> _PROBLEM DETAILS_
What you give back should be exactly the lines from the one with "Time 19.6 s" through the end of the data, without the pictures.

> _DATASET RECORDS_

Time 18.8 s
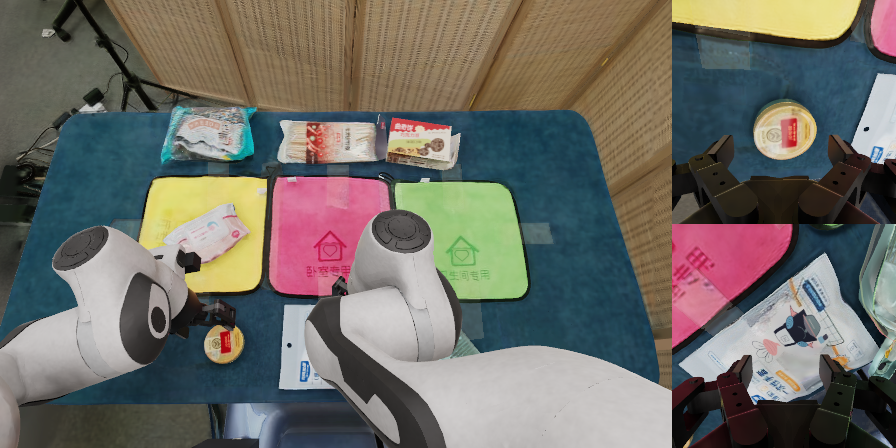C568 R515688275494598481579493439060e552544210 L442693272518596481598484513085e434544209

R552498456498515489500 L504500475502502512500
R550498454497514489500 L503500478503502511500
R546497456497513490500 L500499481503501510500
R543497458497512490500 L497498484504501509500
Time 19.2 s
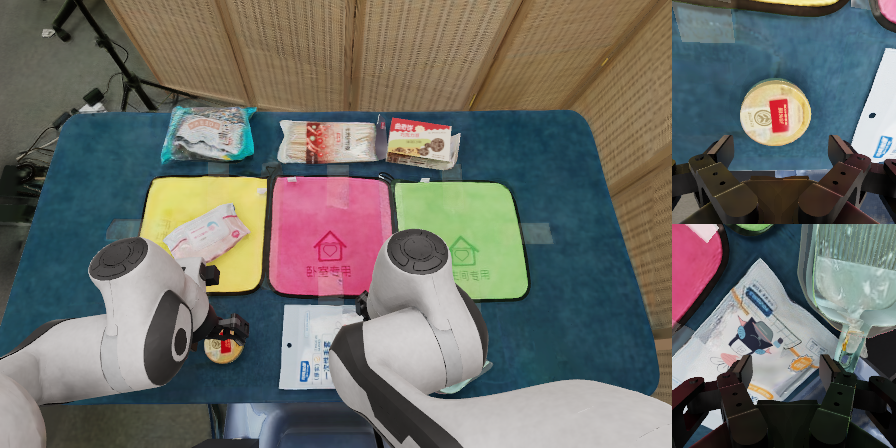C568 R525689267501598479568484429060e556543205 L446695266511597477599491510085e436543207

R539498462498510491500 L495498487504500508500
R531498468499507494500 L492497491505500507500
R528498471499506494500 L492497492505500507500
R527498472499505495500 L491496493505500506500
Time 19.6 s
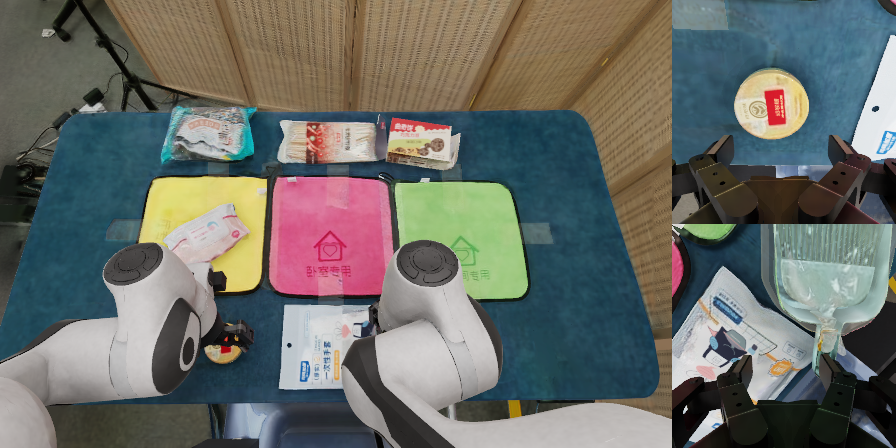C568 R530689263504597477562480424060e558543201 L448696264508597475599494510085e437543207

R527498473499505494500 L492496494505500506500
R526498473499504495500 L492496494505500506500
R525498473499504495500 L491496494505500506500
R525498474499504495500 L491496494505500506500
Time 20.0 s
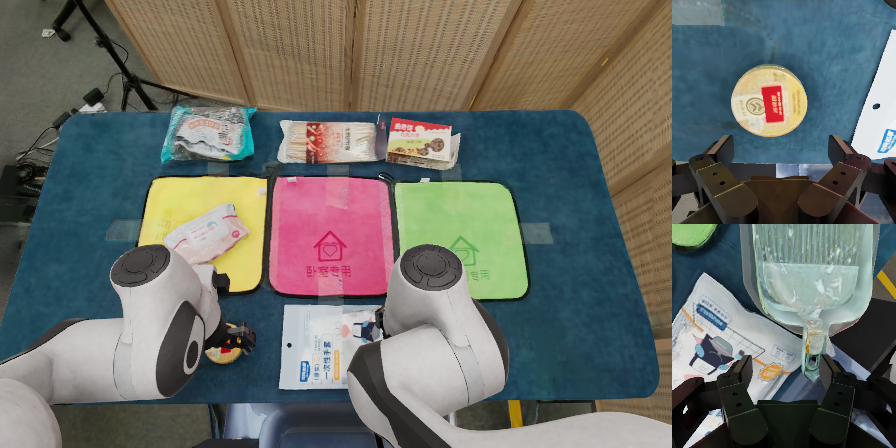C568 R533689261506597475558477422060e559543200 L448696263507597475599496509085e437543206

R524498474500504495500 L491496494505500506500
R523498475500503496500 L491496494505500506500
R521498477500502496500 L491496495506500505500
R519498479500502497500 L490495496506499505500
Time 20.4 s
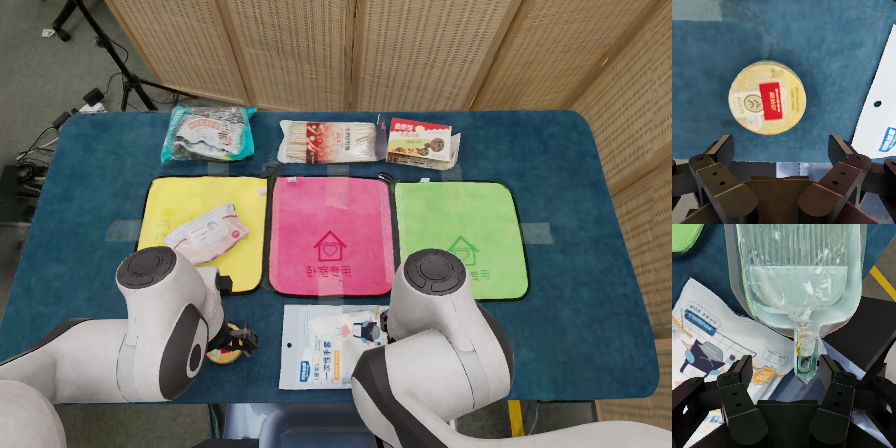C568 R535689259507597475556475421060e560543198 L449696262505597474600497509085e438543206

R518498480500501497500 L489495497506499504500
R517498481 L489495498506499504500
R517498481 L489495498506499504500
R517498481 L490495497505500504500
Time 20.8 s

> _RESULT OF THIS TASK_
Time 19.6 s
C568 R530689263504597477562480424060e558543201 L448696264508597475599494510085e437543207

R527498473499505494500 L492496494505500506500
R526498473499504495500 L492496494505500506500
R525498473499504495500 L491496494505500506500
R525498474499504495500 L491496494505500506500
Time 20.0 s
C568 R533689261506597475558477422060e559543200 L448696263507597475599496509085e437543206

R524498474500504495500 L491496494505500506500
R523498475500503496500 L491496494505500506500
R521498477500502496500 L491496495506500505500
R519498479500502497500 L490495496506499505500
Time 20.4 s
C568 R535689259507597475556475421060e560543198 L449696262505597474600497509085e438543206

R518498480500501497500 L489495497506499504500
R517498481 L489495498506499504500
R517498481 L489495498506499504500
R517498481 L490495497505500504500
Time 20.8 s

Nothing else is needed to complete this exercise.